Military conflict and structural neglect by the Iran regime have paralyzed a vital workforce, leaving over a million families without income, protection, or hope.
The recent war involving the Iran regime, the United States, and Israel has driven Iran’s construction workers into a crisis, pushing them to the edge of absolute poverty and uncertainty. According to official statistics and field reports, approximately 1.2 million worker households have seen their livelihoods effectively collapse. This vast labor force, already weakened by a prolonged housing recession, now finds itself buried under crushing living costs with no safety net.
Iran’s construction sector had been deteriorating long before the outbreak of military conflict. Reports from the Ministry of Roads and Urban Development indicate that while the country requires at least one million new housing units annually, actual construction in recent years has barely reached one-third of that demand. With the onset of war, this fragile sector has now ground to a near-complete halt.
Akbar Shokat, head of the Construction Workers’ Trade Association, described the scale of the collapse in stark terms: “Between 2012 and 2022, around 110 million square meters of residential units were built annually. Last year, this fell to 65 million square meters, and now, with the military crisis, construction activity has dropped to just 20 percent of last year’s level.” For workers, this translates into an almost total loss of income.
A defining vulnerability of construction workers in Iran lies in their employment structure. Lacking fixed employers, they are excluded from one of the most basic forms of social protection: unemployment insurance. As war and insecurity have shut down projects across the country, these workers have been left with no alternative sources of income.
Insurance coverage is equally dire. Of the 1.2 million workers in this sector, only half have pension insurance, while the other half have spent more than five years waiting for access to this basic right. This is particularly alarming given that construction workers account for the highest rates of workplace injuries and disabilities. Many are forced to continue physically demanding labor well into old age or illness due to the absence of financial support.
Perhaps the most bitter irony is that those who build homes are themselves among the most housing-insecure groups in Iran. According to the Construction Workers’ Guild Association, nearly 90 percent of these workers are renters. Without fixed salaries or formal pay slips, they are effectively barred from government housing programs and denied access to bank loans.
Housing costs now consume between 60 to 70 percent of household expenses. At the same time, point-to-point food inflation reached triple digits in March 2026, intensifying the financial strain. Many workers now face mounting pressure from landlords to vacate their homes.

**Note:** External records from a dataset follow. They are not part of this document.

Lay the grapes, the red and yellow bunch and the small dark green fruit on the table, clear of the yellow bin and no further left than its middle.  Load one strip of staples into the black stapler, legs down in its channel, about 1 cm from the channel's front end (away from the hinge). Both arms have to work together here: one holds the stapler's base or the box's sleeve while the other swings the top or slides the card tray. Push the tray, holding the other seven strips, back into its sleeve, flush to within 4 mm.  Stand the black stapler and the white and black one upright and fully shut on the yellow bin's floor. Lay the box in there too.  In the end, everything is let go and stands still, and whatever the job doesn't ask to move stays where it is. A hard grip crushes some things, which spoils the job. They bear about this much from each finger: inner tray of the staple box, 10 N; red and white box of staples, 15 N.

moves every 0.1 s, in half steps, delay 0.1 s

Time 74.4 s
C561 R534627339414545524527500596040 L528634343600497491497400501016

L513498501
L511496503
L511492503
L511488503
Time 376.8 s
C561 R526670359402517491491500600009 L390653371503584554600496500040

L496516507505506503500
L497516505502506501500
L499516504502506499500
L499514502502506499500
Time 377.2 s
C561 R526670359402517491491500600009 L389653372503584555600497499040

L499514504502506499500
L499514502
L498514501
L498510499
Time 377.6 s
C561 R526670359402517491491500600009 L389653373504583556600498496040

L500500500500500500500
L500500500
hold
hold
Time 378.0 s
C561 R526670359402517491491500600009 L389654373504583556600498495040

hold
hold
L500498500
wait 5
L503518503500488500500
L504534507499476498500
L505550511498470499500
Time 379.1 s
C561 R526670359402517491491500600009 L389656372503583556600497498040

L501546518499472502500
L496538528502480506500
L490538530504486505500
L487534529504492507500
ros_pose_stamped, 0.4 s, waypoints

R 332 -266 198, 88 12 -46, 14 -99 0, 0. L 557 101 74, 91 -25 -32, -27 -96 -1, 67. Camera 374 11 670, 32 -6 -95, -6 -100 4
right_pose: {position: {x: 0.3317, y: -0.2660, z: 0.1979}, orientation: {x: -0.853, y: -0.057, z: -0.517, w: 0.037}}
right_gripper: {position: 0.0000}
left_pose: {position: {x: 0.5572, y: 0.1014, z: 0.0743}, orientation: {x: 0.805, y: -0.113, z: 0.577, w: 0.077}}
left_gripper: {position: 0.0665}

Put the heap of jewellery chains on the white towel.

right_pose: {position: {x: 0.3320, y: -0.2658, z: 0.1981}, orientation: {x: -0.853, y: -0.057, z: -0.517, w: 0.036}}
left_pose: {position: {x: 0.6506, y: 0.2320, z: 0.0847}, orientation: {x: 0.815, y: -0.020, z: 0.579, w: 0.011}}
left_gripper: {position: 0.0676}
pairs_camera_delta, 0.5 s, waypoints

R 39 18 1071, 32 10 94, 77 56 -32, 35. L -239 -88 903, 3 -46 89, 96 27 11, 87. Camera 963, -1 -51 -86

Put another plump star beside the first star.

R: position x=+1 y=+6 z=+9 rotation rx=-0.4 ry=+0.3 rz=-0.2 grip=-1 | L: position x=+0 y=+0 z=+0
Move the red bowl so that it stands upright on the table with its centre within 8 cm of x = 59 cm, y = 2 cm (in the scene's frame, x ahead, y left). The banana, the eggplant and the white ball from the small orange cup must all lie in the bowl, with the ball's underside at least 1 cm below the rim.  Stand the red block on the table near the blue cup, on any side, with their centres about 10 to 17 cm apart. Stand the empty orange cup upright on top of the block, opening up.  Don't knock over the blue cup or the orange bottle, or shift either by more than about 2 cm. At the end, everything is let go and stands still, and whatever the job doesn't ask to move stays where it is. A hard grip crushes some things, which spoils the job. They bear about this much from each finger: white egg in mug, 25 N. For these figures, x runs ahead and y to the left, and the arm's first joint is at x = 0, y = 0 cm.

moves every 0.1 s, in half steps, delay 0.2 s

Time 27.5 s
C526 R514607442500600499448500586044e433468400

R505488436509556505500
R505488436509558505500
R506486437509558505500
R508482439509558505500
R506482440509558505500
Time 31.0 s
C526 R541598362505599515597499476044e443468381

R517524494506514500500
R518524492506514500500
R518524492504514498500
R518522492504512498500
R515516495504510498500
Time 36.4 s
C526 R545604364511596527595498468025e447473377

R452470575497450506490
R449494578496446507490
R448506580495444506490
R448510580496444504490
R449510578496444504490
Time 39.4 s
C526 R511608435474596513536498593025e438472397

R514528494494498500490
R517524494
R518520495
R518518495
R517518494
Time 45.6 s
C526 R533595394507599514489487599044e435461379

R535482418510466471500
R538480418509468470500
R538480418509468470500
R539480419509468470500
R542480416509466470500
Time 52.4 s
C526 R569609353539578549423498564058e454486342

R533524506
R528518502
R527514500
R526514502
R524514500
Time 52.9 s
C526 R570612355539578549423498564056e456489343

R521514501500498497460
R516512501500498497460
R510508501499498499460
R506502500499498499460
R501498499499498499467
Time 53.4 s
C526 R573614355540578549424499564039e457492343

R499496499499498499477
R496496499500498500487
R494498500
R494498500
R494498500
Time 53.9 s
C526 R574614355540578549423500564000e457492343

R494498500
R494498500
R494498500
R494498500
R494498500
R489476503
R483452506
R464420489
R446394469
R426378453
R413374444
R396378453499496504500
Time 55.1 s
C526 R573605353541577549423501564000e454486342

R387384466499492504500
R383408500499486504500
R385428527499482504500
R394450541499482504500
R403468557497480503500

Traditional fallback options for unemployed workers, such as street vending or informal taxi driving, have also become inaccessible. The price of even the cheapest cars in Iran has surged to around 1 billion tomans—equivalent to more than five years of a worker’s total income—effectively eliminating these alternatives.
The war has not only suppressed demand but has also driven up construction costs by damaging key industrial infrastructure. Recent airstrikes targeting major steel production hubs—Mobarakeh Steel and Khuzestan Steel, which together supplied roughly one-third of Iran’s raw steel—have sent shockwaves through the materials market.
Iraj Rahbar, a board member of the Tehran Association of Mass Builders, highlighted the surge in prices: pipe profiles have risen from 70,000 to 150,000 tomans per kilogram, while rebar prices have jumped from 56,000 to 76,000 tomans. As a result, construction costs in Tehran have increased by 55 percent since the beginning of the Iranian year 1404, reaching an astonishing 45 million tomans per square meter.
This sharp rise in costs has driven investors out of Iran’s construction market, redirecting capital to neighboring countries such as the UAE, Oman, and Turkey. For construction workers, this capital flight signals prolonged unemployment and deepening economic despair.
Data from the Housing Foundation indicates that approximately 110,000 buildings have been damaged during the war and require reconstruction. However, Rahbar notes that even the current ceasefire has failed to restore confidence among investors. Meanwhile, the government’s severe budget deficit raises serious doubts about its ability to finance reconstruction efforts.
Today, construction workers in Iran find themselves abandoned in both peace and war—denied economic security in stable times and deprived of legal and insurance protections in crisis. For over two months, many have been surviving by depleting their limited savings, while rapidly rising prices continue to shrink their already fragile livelihoods.
Ultimately, the policies pursued by the Iran regime—diverting national wealth into nuclear ambitions, missile programs, and regional proxies—have culminated in a war that has devastated the country’s economy and its most vulnerable workers. The social consequences of this collapse are likely to prove even more destructive than the physical damage of war, unfolding gradually but with far-reaching and lasting impact.